My co-workers will not be surprised to hear me admit that I am an unabashed space geek. When I was little my mom, who was an astronomy major at Wellesley, used to take me out with our cute red Edmund AstroScan to look at the Pleiades. In college I interned at Sky & Telescope magazine, and just about died of excitement when I got to do a feature story on the meteorite of Ensisheim. And I even managed to marry an astronomy writer, whose brother and sister-in-law work for NASA. 
So I’m just about the prime target audience for a new six-part series on the Discovery channel, called When We Left Earth: The NASA Missions. The first two hours debuted last night; the remaining installments will come over the next two Sundays. The heavily-promoted series promises rare footage, behind-the-scenes access, yada yada yada … the sort of thing a TV channel needs to promise to draw in viewers who’ve watched NASA footage for decades.

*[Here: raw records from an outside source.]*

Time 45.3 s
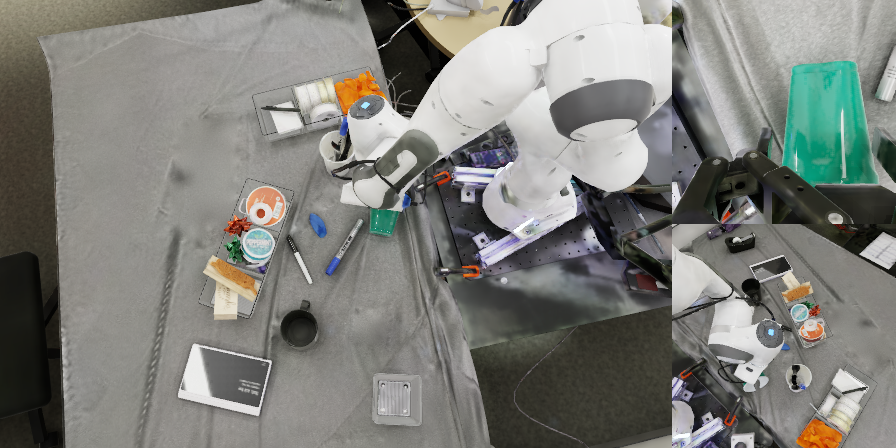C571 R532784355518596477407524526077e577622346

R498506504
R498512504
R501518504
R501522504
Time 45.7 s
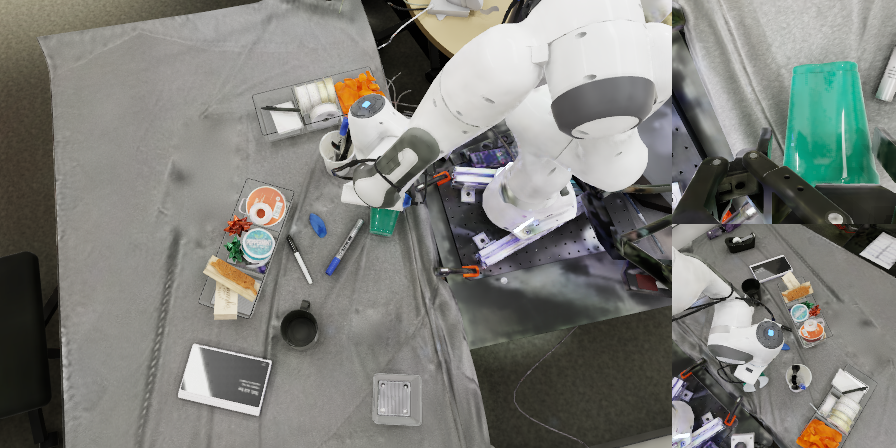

But this series actually delivers.
There’s footage of Alan Shepard and John Glenn inside their capsules on their record-setting Mercury flights; you can actually watch Glenn as he asks mission control why they want him to leave the retro package on for re-entry. (They think his heat shield will fall off without it, but they don’t want to tell him that.) There’s footage of all the weird things astronauts used to do to try to train for zero gravity; in the days before the underwater neutral-buoyancy lab, they did things like get suspended sideways above the ground, then run along a vertical wall while using thrusters to get used to the sense of maneuvering in space. Neil Armstrong pops up for a rare interview session; Ed White’s first spacewalk (see picture) is transcendent.

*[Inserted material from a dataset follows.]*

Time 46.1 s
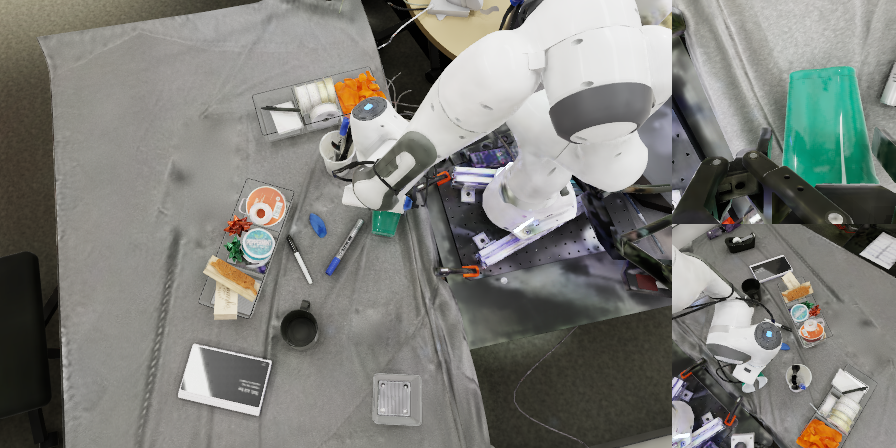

The third hour of this series is set to be Apollo. The only problem is, it’s all going to go downhill from there. How is Discovery ever going to maintain interest in the rest of the series when NASA did all of its fabulous human exploration four decades ago?
Elsewhere, the Los Angeles Times has a solid review here; John Schwartz of the New York Times takes a historical perspective here. And Robert Pearlman of collectSPACE.com challenges the ‘never-before-seen footage’ claims here.